Q1.自チームの「強み」をゲームで発揮する方法はありますか?

鈴木 康友ヘッドコーチ(徳島インディゴソックス)

――攻撃・守備・走塁・投手力と自チームの強みは見つけられても、なかなかゲームでその強みを発揮できないことが多々高校野球ではあります。ゲームプランを立てる上での第一歩となると思われる強みをゲームで発揮できる方法があれば、教えてください。

鈴木 康友コーチ(以下、鈴木):自チームの特徴を知るということはすごく大事です。 例えば今年の徳島インディゴソックスは打撃のチーム、多少の失点をしても打者が打ってカバーしなければいけません。

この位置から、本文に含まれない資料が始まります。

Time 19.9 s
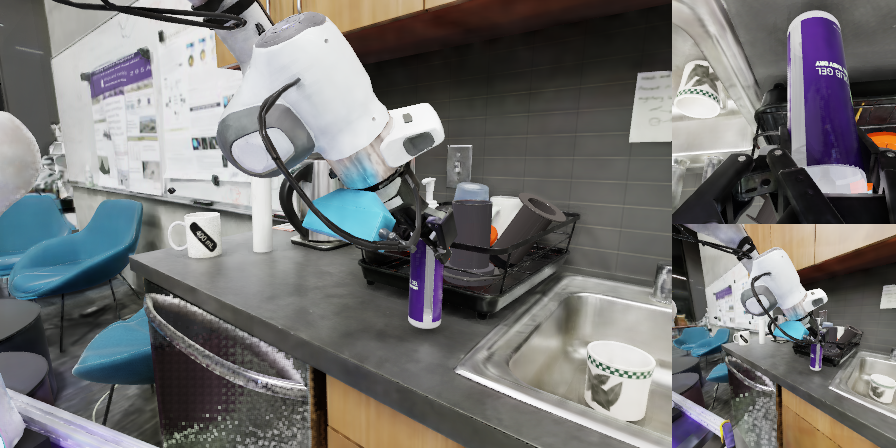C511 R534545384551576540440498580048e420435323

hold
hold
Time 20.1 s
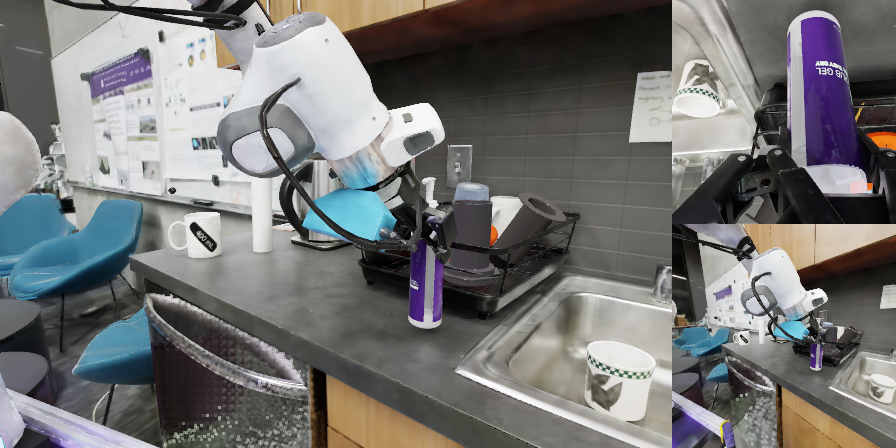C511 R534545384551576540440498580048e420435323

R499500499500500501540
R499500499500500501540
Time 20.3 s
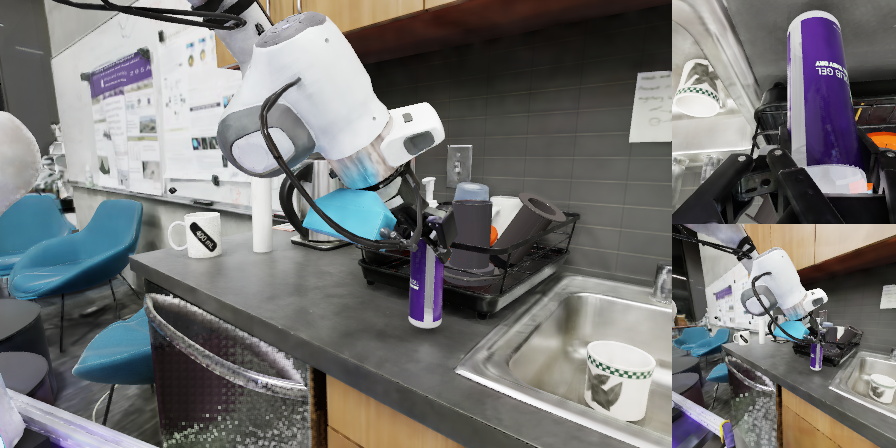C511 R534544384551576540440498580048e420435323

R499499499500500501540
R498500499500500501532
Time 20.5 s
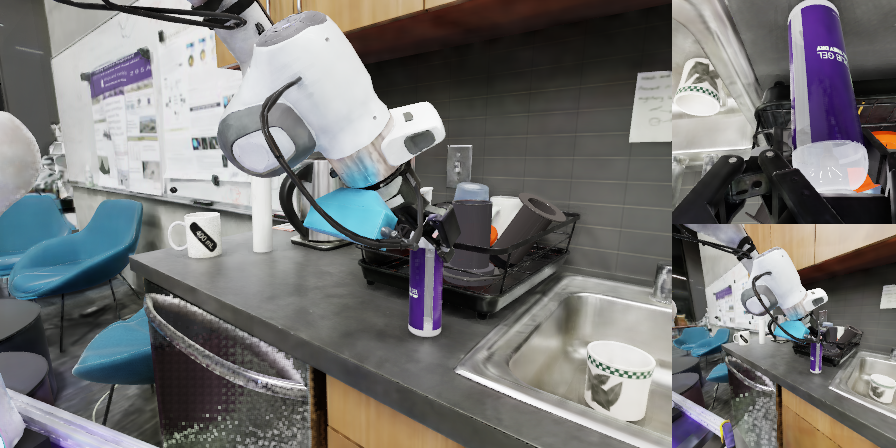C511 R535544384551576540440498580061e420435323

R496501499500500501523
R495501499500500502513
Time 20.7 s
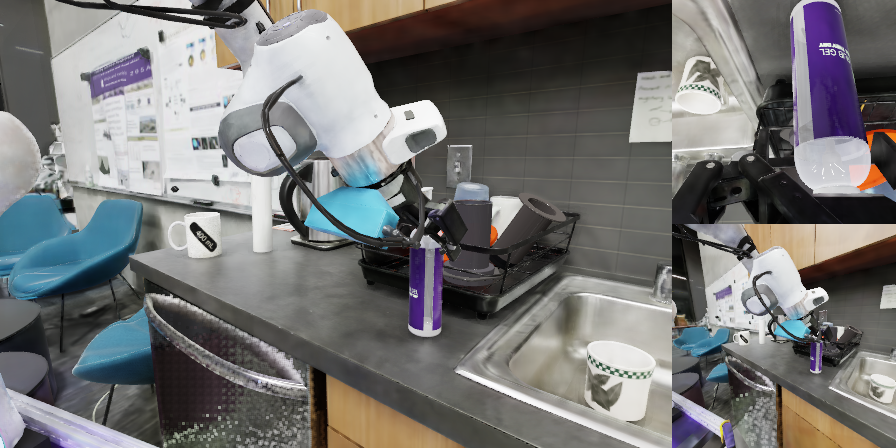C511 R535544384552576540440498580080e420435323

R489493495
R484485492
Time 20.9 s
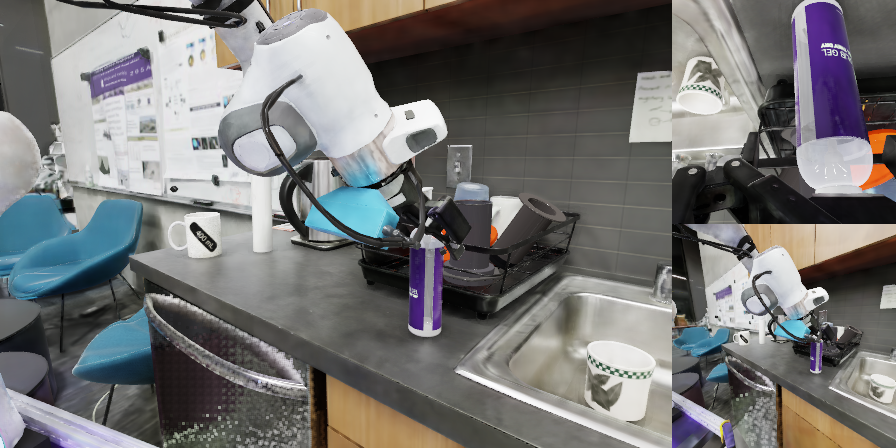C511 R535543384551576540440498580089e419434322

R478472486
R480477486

 ですから、高校野球では無死一塁では送りバントをしますが、徳島では5回くらいまでは送りバントはあまりません。先に1点2点とっても重荷になることがあるので。ビッグイニングを作りたいので、まずは打っていかせる。その上で相手投手の出来が良いときは早めに対策をします。

――実際に相手投手がよい時の対策法はありますか?

鈴木:投手の特徴やクセを選手に伝え「魔法をかける」。その上で「信用しなさい」と。「打てなかったら俺のせいにしていいから」と伝え、プレッシャーを解いてあげます。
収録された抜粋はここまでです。